AboutPatricia Ireland-Williams Expertise I am a retired K-12 Public School Principal (8 years as a teacher and counselor) and 23 years as an administrator. I can help parents with questions about how the system works, provide ideas on how to solve school issues or assist teachers in coping with the plethera of stressors they face.
Experience I am currently an educational consultant and have served on the State of Arizona Solutions Team.

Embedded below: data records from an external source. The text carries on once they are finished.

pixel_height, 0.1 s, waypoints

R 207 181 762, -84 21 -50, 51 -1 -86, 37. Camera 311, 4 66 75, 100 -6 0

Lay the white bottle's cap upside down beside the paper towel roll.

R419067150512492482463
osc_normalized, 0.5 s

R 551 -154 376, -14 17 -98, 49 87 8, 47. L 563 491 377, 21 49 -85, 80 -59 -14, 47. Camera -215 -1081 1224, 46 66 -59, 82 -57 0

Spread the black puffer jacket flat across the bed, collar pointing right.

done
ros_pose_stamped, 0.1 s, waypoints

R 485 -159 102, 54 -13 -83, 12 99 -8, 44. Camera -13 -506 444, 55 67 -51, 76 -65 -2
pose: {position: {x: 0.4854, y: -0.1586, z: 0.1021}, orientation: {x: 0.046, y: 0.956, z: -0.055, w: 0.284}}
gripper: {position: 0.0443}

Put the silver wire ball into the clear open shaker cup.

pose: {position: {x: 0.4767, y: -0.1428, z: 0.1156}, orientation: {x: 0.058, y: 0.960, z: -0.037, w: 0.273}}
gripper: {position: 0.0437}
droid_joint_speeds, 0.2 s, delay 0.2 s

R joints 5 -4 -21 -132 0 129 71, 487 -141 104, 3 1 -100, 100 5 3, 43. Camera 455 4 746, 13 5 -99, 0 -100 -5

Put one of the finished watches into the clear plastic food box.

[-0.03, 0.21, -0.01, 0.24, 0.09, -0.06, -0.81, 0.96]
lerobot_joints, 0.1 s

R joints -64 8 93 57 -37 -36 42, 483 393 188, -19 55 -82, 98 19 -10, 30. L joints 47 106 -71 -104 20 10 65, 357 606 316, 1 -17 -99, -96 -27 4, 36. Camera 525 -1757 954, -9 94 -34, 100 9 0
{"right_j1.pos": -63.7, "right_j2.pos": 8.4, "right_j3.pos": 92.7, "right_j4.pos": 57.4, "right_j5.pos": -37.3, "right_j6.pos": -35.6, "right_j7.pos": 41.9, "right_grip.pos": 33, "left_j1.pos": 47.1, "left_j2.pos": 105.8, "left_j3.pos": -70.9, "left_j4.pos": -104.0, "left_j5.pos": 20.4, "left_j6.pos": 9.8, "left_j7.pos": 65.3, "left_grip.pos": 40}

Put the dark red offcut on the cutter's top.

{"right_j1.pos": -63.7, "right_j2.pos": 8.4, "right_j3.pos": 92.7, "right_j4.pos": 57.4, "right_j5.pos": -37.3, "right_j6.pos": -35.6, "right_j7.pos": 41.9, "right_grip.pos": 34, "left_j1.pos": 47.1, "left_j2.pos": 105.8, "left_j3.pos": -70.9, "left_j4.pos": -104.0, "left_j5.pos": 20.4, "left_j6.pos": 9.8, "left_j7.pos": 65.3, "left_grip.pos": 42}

I'm in desperate need of help. This is essentially my first year, and I'm teaching English language to grades 3, 4, and 5 in France. All my classes started out well, but for the past 2.5 months I have had trouble with my 4th and 5th grades, possibly because we started out the year playing mostly games. With my fourth grade class, they no longer listen or quiet down when asked to. They goof around. They want games all the time and I say no. They are now driving me nuts, and I'm losing the will to teach them. The fifth grade class does not stop when asked to stop--they continue doing whatever they are doing. Some specifics: I have my classes 2x a week for 45 minutes. I enter their classroom. I have no projector nor do the students have any English books. Lately I've been reading on the importance of routines and procedures for classroom management and I've realized that I don't have any procedures. I've only recently added a Do Now. I have just 5 weeks of this program left, and I am wondering how to implement procedures this late in the program and gain some control over my classes.
Thanks for any help you may be able to offer!
Answer This is a tough one in that you are right.......classroom management starts the very first day and procedures and routines must start there.
I would suggest that you begin calling in parents as helpers and begin disciplining those students who are the ring leaders.........call their parents and refer them to the Principal for counseling. Also, send home evaluations or grades indicating needs improvement, etc. If needed, have parent student conferences.
I would use games as a reward.........tell them that they will be able to play a game they like at the end of a successful lesson.........teach, then let them play a game. Give praise to the students who do what you want them to do. Send home good news notes to those kid's parents. Eventually, the other kids will "get it" that they are not gaining anything by goofing off.
Also, ask their other teachers for help........do they act the way they act with you with others? If so, what do those teachers do? If not, why not?
Most of all, reevaluate your system of classroom management so that you will be better prepared next year.